I also had the opportunity to teach consonant acoustics for the first time through guest lectures in Tessa’s S111 phonetics course. Teaching difficult material like this, especially for the first time, forced me to slow down, clarify my own understanding, and think carefully about how complex concepts can be digested by students.


As fulfilling as this semester has been, the Spring brings a new set of challenges and transitions.


On a personal level, my wife and I are preparing to welcome a baby in March. This is, without question, the most meaningful and life-altering project on the horizon. At the same time, March is also the target for finishing the dissertation, which has been my academic “baby” for the past year.

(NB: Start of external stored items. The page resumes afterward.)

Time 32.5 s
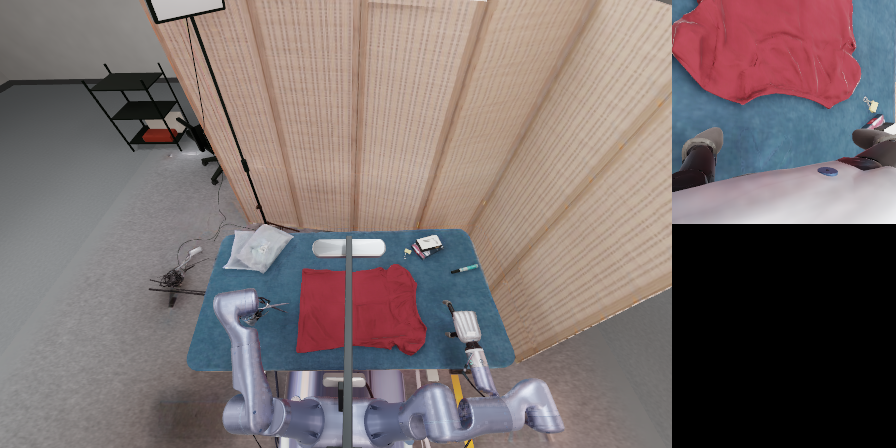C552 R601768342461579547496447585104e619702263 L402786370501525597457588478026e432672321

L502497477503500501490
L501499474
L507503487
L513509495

Professionally, the Spring will include applying for postdocs, defending the dissertation, and preparing to transition out of the Speech Perception Lab and away from Bloomington, a place we have come to love deeply. Leaving a lab and a city that have shaped my academic skills and discovery of my personal identity leaves me both sad and optimistic for the next place. It marks the end of a chapter that has been formative in ways I will always carry with me.


As I look ahead to my final semester in the PhD, I feel a mix of excitement, uncertainty, and gratitude. This journey has never been just about finishing a degree. It has been about learning how to ask better questions, how to support others, and how to build a career rooted in curiosity, care, and community. The next few months will be full of new and scary milestones, and that feels like exactly the right way to end this chapter.